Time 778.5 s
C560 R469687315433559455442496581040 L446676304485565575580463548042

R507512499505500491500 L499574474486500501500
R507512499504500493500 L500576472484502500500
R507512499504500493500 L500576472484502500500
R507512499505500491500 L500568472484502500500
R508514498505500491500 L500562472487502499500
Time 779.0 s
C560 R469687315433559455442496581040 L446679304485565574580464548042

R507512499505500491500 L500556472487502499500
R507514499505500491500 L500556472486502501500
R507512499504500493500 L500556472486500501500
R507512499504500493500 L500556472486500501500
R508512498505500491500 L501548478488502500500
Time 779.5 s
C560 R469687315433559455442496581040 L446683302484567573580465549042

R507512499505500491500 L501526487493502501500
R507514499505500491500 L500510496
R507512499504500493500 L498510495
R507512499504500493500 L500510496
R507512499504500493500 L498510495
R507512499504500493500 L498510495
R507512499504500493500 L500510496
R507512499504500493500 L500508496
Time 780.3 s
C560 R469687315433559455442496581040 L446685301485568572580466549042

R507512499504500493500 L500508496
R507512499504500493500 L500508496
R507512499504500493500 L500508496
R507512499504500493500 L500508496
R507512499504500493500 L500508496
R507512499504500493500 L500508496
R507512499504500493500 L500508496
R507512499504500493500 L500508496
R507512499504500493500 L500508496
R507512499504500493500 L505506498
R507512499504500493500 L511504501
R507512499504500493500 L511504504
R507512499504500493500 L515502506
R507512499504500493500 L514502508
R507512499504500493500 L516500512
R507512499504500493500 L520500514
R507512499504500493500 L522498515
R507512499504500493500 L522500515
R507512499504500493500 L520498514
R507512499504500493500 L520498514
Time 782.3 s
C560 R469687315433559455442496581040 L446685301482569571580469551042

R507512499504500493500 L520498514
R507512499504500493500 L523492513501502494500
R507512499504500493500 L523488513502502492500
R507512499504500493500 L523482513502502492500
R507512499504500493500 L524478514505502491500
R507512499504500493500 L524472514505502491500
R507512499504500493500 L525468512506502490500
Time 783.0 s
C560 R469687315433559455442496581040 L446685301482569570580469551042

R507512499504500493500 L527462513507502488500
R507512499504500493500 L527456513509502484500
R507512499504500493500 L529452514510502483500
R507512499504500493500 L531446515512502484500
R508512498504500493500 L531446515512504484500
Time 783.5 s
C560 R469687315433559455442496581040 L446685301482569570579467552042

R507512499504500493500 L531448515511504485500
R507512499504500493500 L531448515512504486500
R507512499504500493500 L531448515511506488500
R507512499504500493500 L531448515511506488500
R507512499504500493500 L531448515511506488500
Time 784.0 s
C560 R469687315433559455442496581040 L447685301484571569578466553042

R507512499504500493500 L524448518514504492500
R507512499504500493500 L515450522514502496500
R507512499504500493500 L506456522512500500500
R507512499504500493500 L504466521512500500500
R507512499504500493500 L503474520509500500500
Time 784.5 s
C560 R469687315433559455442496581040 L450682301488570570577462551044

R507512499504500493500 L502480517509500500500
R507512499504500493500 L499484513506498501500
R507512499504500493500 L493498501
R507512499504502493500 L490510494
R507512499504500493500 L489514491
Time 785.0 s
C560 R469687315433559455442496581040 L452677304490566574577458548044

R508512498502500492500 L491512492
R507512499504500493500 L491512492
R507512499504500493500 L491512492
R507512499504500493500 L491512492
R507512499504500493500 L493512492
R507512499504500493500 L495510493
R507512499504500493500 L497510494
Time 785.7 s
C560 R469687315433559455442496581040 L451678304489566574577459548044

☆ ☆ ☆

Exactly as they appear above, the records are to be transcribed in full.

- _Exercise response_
Time 778.5 s
C560 R469687315433559455442496581040 L446676304485565575580463548042

R507512499505500491500 L499574474486500501500
R507512499504500493500 L500576472484502500500
R507512499504500493500 L500576472484502500500
R507512499505500491500 L500568472484502500500
R508514498505500491500 L500562472487502499500
Time 779.0 s
C560 R469687315433559455442496581040 L446679304485565574580464548042

R507512499505500491500 L500556472487502499500
R507514499505500491500 L500556472486502501500
R507512499504500493500 L500556472486500501500
R507512499504500493500 L500556472486500501500
R508512498505500491500 L501548478488502500500
Time 779.5 s
C560 R469687315433559455442496581040 L446683302484567573580465549042

R507512499505500491500 L501526487493502501500
R507514499505500491500 L500510496
R507512499504500493500 L498510495
R507512499504500493500 L500510496
R507512499504500493500 L498510495
R507512499504500493500 L498510495
R507512499504500493500 L500510496
R507512499504500493500 L500508496
Time 780.3 s
C560 R469687315433559455442496581040 L446685301485568572580466549042

R507512499504500493500 L500508496
R507512499504500493500 L500508496
R507512499504500493500 L500508496
R507512499504500493500 L500508496
R507512499504500493500 L500508496
R507512499504500493500 L500508496
R507512499504500493500 L500508496
R507512499504500493500 L500508496
R507512499504500493500 L500508496
R507512499504500493500 L505506498
R507512499504500493500 L511504501
R507512499504500493500 L511504504
R507512499504500493500 L515502506
R507512499504500493500 L514502508
R507512499504500493500 L516500512
R507512499504500493500 L520500514
R507512499504500493500 L522498515
R507512499504500493500 L522500515
R507512499504500493500 L520498514
R507512499504500493500 L520498514
Time 782.3 s
C560 R469687315433559455442496581040 L446685301482569571580469551042

R507512499504500493500 L520498514
R507512499504500493500 L523492513501502494500
R507512499504500493500 L523488513502502492500
R507512499504500493500 L523482513502502492500
R507512499504500493500 L524478514505502491500
R507512499504500493500 L524472514505502491500
R507512499504500493500 L525468512506502490500
Time 783.0 s
C560 R469687315433559455442496581040 L446685301482569570580469551042

R507512499504500493500 L527462513507502488500
R507512499504500493500 L527456513509502484500
R507512499504500493500 L529452514510502483500
R507512499504500493500 L531446515512502484500
R508512498504500493500 L531446515512504484500
Time 783.5 s
C560 R469687315433559455442496581040 L446685301482569570579467552042

R507512499504500493500 L531448515511504485500
R507512499504500493500 L531448515512504486500
R507512499504500493500 L531448515511506488500
R507512499504500493500 L531448515511506488500
R507512499504500493500 L531448515511506488500
Time 784.0 s
C560 R469687315433559455442496581040 L447685301484571569578466553042

R507512499504500493500 L524448518514504492500
R507512499504500493500 L515450522514502496500
R507512499504500493500 L506456522512500500500
R507512499504500493500 L504466521512500500500
R507512499504500493500 L503474520509500500500
Time 784.5 s
C560 R469687315433559455442496581040 L450682301488570570577462551044

R507512499504500493500 L502480517509500500500
R507512499504500493500 L499484513506498501500
R507512499504500493500 L493498501
R507512499504502493500 L490510494
R507512499504500493500 L489514491
Time 785.0 s
C560 R469687315433559455442496581040 L452677304490566574577458548044

R508512498502500492500 L491512492
R507512499504500493500 L491512492
R507512499504500493500 L491512492
R507512499504500493500 L491512492
R507512499504500493500 L493512492
R507512499504500493500 L495510493
R507512499504500493500 L497510494
Time 785.7 s
C560 R469687315433559455442496581040 L451678304489566574577459548044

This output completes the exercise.